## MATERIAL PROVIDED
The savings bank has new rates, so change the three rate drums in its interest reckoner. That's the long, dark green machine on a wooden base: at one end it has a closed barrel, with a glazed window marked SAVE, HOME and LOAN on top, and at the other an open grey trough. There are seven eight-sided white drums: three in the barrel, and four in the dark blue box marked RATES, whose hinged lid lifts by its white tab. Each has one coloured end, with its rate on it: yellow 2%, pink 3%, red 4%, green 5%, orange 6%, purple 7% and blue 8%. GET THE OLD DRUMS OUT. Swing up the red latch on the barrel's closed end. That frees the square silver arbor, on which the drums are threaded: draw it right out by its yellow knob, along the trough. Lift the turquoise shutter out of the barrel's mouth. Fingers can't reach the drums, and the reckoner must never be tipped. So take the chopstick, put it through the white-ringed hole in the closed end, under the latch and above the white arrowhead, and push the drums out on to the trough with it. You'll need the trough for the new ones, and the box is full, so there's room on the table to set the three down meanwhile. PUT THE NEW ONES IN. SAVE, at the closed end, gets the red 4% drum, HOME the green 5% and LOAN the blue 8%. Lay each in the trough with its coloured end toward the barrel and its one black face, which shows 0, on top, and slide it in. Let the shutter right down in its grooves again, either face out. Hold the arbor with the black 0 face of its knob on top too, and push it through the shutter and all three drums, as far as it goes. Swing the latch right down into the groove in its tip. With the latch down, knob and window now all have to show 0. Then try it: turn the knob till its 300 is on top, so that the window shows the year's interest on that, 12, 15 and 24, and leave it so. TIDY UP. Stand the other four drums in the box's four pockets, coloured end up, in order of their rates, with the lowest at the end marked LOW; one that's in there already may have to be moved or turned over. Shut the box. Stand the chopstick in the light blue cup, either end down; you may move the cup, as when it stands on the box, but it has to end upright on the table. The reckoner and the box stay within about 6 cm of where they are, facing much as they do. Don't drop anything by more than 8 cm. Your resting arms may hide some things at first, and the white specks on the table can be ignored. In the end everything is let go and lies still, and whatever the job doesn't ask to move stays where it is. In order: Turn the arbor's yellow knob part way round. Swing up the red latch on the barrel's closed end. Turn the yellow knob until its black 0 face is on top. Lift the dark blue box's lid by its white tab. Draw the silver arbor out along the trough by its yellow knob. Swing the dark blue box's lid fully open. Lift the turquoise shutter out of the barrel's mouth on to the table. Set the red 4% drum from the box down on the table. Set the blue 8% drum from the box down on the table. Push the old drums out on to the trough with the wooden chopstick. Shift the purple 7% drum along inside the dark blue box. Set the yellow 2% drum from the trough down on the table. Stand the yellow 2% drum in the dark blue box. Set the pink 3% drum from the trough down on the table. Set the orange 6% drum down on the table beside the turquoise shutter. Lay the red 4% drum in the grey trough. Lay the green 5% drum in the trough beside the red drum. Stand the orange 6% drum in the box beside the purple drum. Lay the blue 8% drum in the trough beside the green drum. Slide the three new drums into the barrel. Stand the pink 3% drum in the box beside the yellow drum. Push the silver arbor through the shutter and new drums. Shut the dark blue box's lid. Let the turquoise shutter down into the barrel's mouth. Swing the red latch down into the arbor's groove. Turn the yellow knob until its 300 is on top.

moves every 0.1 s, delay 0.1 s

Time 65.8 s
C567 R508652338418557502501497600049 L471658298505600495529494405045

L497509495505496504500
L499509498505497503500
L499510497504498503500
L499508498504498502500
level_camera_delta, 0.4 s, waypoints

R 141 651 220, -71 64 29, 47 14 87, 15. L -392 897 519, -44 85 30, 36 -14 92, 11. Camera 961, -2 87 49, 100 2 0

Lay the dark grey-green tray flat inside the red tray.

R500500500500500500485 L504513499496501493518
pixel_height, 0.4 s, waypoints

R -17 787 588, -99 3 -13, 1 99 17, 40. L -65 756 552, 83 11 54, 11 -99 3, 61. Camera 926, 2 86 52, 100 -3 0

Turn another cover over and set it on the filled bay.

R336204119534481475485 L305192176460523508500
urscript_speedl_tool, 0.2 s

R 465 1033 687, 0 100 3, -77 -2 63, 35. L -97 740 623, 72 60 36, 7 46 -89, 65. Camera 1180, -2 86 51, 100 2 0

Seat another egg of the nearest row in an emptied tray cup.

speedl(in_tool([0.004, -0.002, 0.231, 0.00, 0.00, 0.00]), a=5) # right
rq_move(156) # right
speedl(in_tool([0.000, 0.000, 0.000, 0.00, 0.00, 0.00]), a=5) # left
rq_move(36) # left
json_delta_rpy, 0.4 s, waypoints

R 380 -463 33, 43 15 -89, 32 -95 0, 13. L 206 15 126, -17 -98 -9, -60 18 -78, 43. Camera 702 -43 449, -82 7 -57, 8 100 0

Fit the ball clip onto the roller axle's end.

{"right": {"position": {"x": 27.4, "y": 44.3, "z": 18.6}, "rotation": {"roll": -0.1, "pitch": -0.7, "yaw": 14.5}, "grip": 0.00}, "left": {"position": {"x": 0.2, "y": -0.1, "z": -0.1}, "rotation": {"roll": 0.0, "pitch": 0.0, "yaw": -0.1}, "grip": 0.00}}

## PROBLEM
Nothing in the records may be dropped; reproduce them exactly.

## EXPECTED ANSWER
The savings bank has new rates, so change the three rate drums in its interest reckoner. That's the long, dark green machine on a wooden base: at one end it has a closed barrel, with a glazed window marked SAVE, HOME and LOAN on top, and at the other an open grey trough. There are seven eight-sided white drums: three in the barrel, and four in the dark blue box marked RATES, whose hinged lid lifts by its white tab. Each has one coloured end, with its rate on it: yellow 2%, pink 3%, red 4%, green 5%, orange 6%, purple 7% and blue 8%. GET THE OLD DRUMS OUT. Swing up the red latch on the barrel's closed end. That frees the square silver arbor, on which the drums are threaded: draw it right out by its yellow knob, along the trough. Lift the turquoise shutter out of the barrel's mouth. Fingers can't reach the drums, and the reckoner must never be tipped. So take the chopstick, put it through the white-ringed hole in the closed end, under the latch and above the white arrowhead, and push the drums out on to the trough with it. You'll need the trough for the new ones, and the box is full, so there's room on the table to set the three down meanwhile. PUT THE NEW ONES IN. SAVE, at the closed end, gets the red 4% drum, HOME the green 5% and LOAN the blue 8%. Lay each in the trough with its coloured end toward the barrel and its one black face, which shows 0, on top, and slide it in. Let the shutter right down in its grooves again, either face out. Hold the arbor with the black 0 face of its knob on top too, and push it through the shutter and all three drums, as far as it goes. Swing the latch right down into the groove in its tip. With the latch down, knob and window now all have to show 0. Then try it: turn the knob till its 300 is on top, so that the window shows the year's interest on that, 12, 15 and 24, and leave it so. TIDY UP. Stand the other four drums in the box's four pockets, coloured end up, in order of their rates, with the lowest at the end marked LOW; one that's in there already may have to be moved or turned over. Shut the box. Stand the chopstick in the light blue cup, either end down; you may move the cup, as when it stands on the box, but it has to end upright on the table. The reckoner and the box stay within about 6 cm of where they are, facing much as they do. Don't drop anything by more than 8 cm. Your resting arms may hide some things at first, and the white specks on the table can be ignored. In the end everything is let go and lies still, and whatever the job doesn't ask to move stays where it is. In order: Turn the arbor's yellow knob part way round. Swing up the red latch on the barrel's closed end. Turn the yellow knob until its black 0 face is on top. Lift the dark blue box's lid by its white tab. Draw the silver arbor out along the trough by its yellow knob. Swing the dark blue box's lid fully open. Lift the turquoise shutter out of the barrel's mouth on to the table. Set the red 4% drum from the box down on the table. Set the blue 8% drum from the box down on the table. Push the old drums out on to the trough with the wooden chopstick. Shift the purple 7% drum along inside the dark blue box. Set the yellow 2% drum from the trough down on the table. Stand the yellow 2% drum in the dark blue box. Set the pink 3% drum from the trough down on the table. Set the orange 6% drum down on the table beside the turquoise shutter. Lay the red 4% drum in the grey trough. Lay the green 5% drum in the trough beside the red drum. Stand the orange 6% drum in the box beside the purple drum. Lay the blue 8% drum in the trough beside the green drum. Slide the three new drums into the barrel. Stand the pink 3% drum in the box beside the yellow drum. Push the silver arbor through the shutter and new drums. Shut the dark blue box's lid. Let the turquoise shutter down into the barrel's mouth. Swing the red latch down into the arbor's groove. Turn the yellow knob until its 300 is on top.

moves every 0.1 s, delay 0.1 s

Time 65.8 s
C567 R508652338418557502501497600049 L471658298505600495529494405045

L497509495505496504500
L499509498505497503500
L499510497504498503500
L499508498504498502500
level_camera_delta, 0.4 s, waypoints

R 141 651 220, -71 64 29, 47 14 87, 15. L -392 897 519, -44 85 30, 36 -14 92, 11. Camera 961, -2 87 49, 100 2 0

Lay the dark grey-green tray flat inside the red tray.

R500500500500500500485 L504513499496501493518
pixel_height, 0.4 s, waypoints

R -17 787 588, -99 3 -13, 1 99 17, 40. L -65 756 552, 83 11 54, 11 -99 3, 61. Camera 926, 2 86 52, 100 -3 0

Turn another cover over and set it on the filled bay.

R336204119534481475485 L305192176460523508500
urscript_speedl_tool, 0.2 s

R 465 1033 687, 0 100 3, -77 -2 63, 35. L -97 740 623, 72 60 36, 7 46 -89, 65. Camera 1180, -2 86 51, 100 2 0

Seat another egg of the nearest row in an emptied tray cup.

speedl(in_tool([0.004, -0.002, 0.231, 0.00, 0.00, 0.00]), a=5) # right
rq_move(156) # right
speedl(in_tool([0.000, 0.000, 0.000, 0.00, 0.00, 0.00]), a=5) # left
rq_move(36) # left
json_delta_rpy, 0.4 s, waypoints

R 380 -463 33, 43 15 -89, 32 -95 0, 13. L 206 15 126, -17 -98 -9, -60 18 -78, 43. Camera 702 -43 449, -82 7 -57, 8 100 0

Fit the ball clip onto the roller axle's end.

{"right": {"position": {"x": 27.4, "y": 44.3, "z": 18.6}, "rotation": {"roll": -0.1, "pitch": -0.7, "yaw": 14.5}, "grip": 0.00}, "left": {"position": {"x": 0.2, "y": -0.1, "z": -0.1}, "rotation": {"roll": 0.0, "pitch": 0.0, "yaw": -0.1}, "grip": 0.00}}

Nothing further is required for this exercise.